2. There is nothing special about 95%. I once thought I had run into a mathematical impossibility. I had transformed my dependent variable in a way that I thought--mistakenly, I later realized--should have had no effect on the sign of the effect. But the sign reversed. In effect, I thought I had changed y to y + 10 only to find the effect flip. I was talking this over with someone, and her response was "well, is the result significant at the 95% level? No? Then that explains it." That couldn't be right: that my result was insignificant didn't save it from the laws of math and logic. 

It is easy to forget how arbitrary the 95% value is. As Hubbard and Bayarri point out, Neyman and Pearson chose 95% and 99% in their work on hypothesis testing because RA Fisher had used those in his version of such testing. We are thus strongly committed to a 95% level that comes from a choice of expediency drawn from different application--after all, Fisher's approach did not involve an alternate hypothesis. And there is no strong theoretical reason for 95% over any other level; it seems more to be the result of the historical accident that the first mover, Fisher, just happened to choose it.

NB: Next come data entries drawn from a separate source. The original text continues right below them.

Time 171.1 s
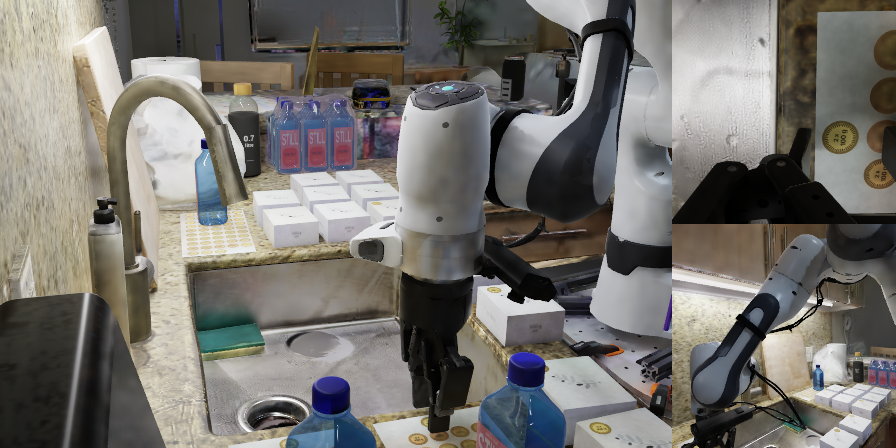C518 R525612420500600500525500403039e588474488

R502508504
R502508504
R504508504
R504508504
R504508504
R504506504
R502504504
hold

And so it is disappointing that rarely if ever do we see a paper wrestle with the proper level of significance, such as by asking whether this is a case where a false negative is better or worse than a false positive. After all, it is not always clear that we are best served by the conservatism of the 95% confidence interval. A false positive may be worse than a false negative in criminal law ("better 10 guilty men go free..."), but a false negative may be worse in some medical situations, such as whether a particular pill works.

Given that I am suggesting that we should move away from hypothesis testing altogether, it may seem strange to raise these points: why complain about the flaws in a system that I think should be replaced? Two reasons.

First, these problems indicate that our current hypothesis testing procedures are not things that have been rigorously debated and worked out. They are often misapplied, and some of their core concepts appear to be more the result of quick choices than deep thinking. Thus the failure to address these concerns in current work do not reflect the fact that the issues are proven and settled (i.e., we don't ask geologists to start off by proving that the earth is roughly round). We really need to think much more carefully about these issue.

Second, inductive reasoning still requires us to estimate confidence intervals: we need to put bounds on what the true effect is. And so the debate about how wide to make those intervals will remain. Wide bands are more likely to contain the true value, but they will be noiser. It will be easier to see patterns in narrow bands; plus, the more we synthesize across multiple studies, the easier it will be to see if the bands are scattered or clustered, further reducing the need for wide bands (since we can see uncertainty either through one wide band or several scattered narrow bands). Moreover, it may be easier to see precision with narrow bands.

With this, I will conclude my look at where we've been. I now want to turn my attention to where we need to go. So tomorrow I will start looking at how to develop rigorous evidence-based approaches to empirical evidence in the social sciences.

Posted by John Pfaff on April 13, 2009 at 11:34 PM | Permalink


TrackBack URL for this entry:

Listed below are links to weblogs that reference More Problems With Hypothesis Testing (From a More Technical Perspective):


Loved this post too.

I don't know about the use of the term "true effect" . . . . would you agree that we'll never really know a "true effect" until and unless we have perfect data (like Laplace's demon) and a perfect model? Which isn't going to happen. Isn't the best we can do, "if we ran an infinity of statistical tests on the imperfect model and imperfect data that we have, then the coefficient would probably lie within such-and-such interval"?

Posted by: Stuart Buck | Apr 15, 2009 3:41:48 PM

The comments to this entry are closed.